I'll post a menu for the day but this is all about summing it up and making sense of what I've been doing.
You probably do not know what this means to me. I don't know if I'll have "won" or not. I'd like to, but it's not a big deal. The Big Deal is two-fold: one, the results drive me to continue the fight beyond the challenge, and two, I didn't quit. I've lost weight and gained muscle. I went through some crazy stuff. There were times that I wondered if I should continue. I had to walk step by step forward in faith until the light broke as I passed through tunnel after tunnel, until I hit The Zone. I wanna ride it forever. I can honestly say that I'm never going back.
It's the 'not quitting thing' that really rocks me. I usually quit. It's what I do, or have done, anyway. There are times when you run out of steam, or life gets in the way, or you just have to make a tough decision others may disagree with, but I did my best to avoid excuses and walk this out to the end. I thank God I did, because I'm in a whole new world now. Special thanks to Cheryl, John, and all my friends at CrossFit as well as everyone else who's given me endless encouragement, and especially my wife Alice who has walked by my side this whole time--so much so that she's a CrossFit girl herself now.
When it hurts, when you're scared, when what's happening to you can't be easily explained but it's bad, when you smell the bear scat and hear the rustling, when the territory is virgin and you've only got 18 rounds left in the magazine with no food, there are no excuses and you gotta dig deep. And I have finally discovered that I can do that. I haven't reached the depths or gone as far as I think I can, but I can see it and taste it now. It's real.
My old trainer Tom, who took me on a powerful but perhaps ill-advised hike of Giant Mt. in the Adirondacks (a High Peak) several years ago, told me something similar: The mountain doesn't care. It just "is." You can make it down, you can fall and die, you can cry or laugh, but the mountain doesn't care.
I needed that.
So now, armed with this truth, will I keep up the good work or do what I have so often done in the past--that is, feel good about the accolades and then drop out? I'm gonna keep going. It'll be less strict in some ways, stricter in others, and I'll keep my mind open to more learning because remaining teachable is one of the most important things in life.

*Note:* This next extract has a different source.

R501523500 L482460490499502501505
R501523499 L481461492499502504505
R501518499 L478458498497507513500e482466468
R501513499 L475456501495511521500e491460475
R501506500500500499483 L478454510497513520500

I will also be going out to eat sometime soon. Sushi, anyone? I'm gonna plow down as much raw tuna, whitefish, squid, octopus, salmon, and cooked eel as will fit into my tummy. Each comes sleeping on its own bed of rice, secured by wasabi glue and perhaps a bit of seaweed, waiting to be dipped into a mixture of soy sauce and wasabi just before going into the front end of the energy factory.
Today has been spent cooking and relaxing. My knee is iffy and a tad swollen inside and I'm concerned about the Monday night WOD, but I'll live. I wanted to make sure we're ready for a good week because I suspect this coming weekend will, as I mentioned, involve restuarant eating. And I have benchmark WODs to hit this week.

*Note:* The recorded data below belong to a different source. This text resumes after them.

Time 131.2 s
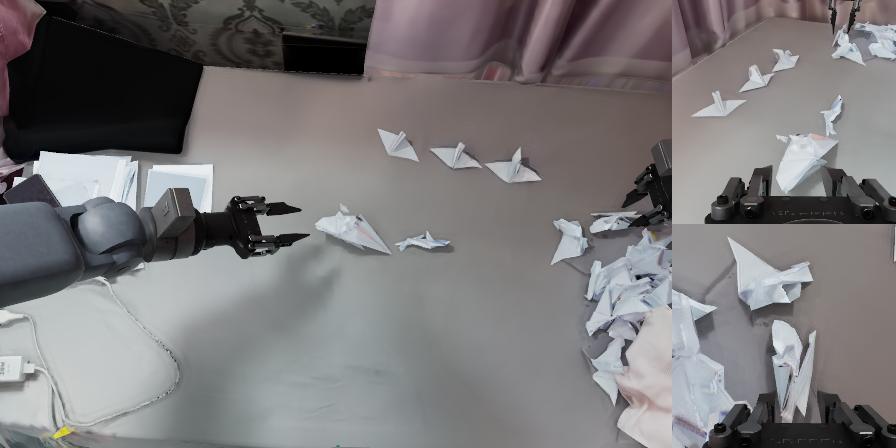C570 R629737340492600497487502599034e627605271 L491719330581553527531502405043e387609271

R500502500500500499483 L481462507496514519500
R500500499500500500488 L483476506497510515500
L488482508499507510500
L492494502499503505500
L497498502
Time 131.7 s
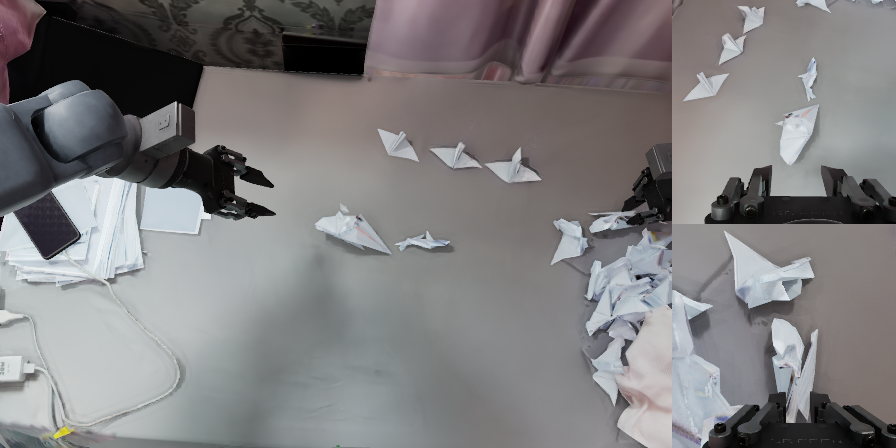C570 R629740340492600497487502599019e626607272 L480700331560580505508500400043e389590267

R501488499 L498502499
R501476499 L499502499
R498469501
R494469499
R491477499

Praise God. In the name of Jesus, I press on, gratefully.
Menu
Breakfast (4 blocks)
- 1/2 cup greek yogurt, 1/4 cup cottage cheese, 1 HB egg, 1 cup strawberries, 1 cup green beans
- 1/2 cup blackberries, 1/2 tsp. olive oil, 15g chopped nuts
Snack (1 block)
- 1 oz. chicken, 1/2 tsp. coconut oil, 2/3 cup strawberries
Lunch (4 blocks)
- 2 cups Chan chili, 1 apple
Snack (4 blocks)
- 8 Tricia meatballs, 1/2 cup sauce, 1 tbsp. c-raisins
Dinner (5 blocks)
- 6 oz. paleo meatloaf, 1 cup green beans, 1/2 tsp. butter,
Total water consumption: 9+ quarts throughout the day, including coffee and tea
It's all good! Based on the rules and all that, my total points for the day: 0
Total points so far: 28
You are awesome Honey! And..."The birds began to sing..." LOL!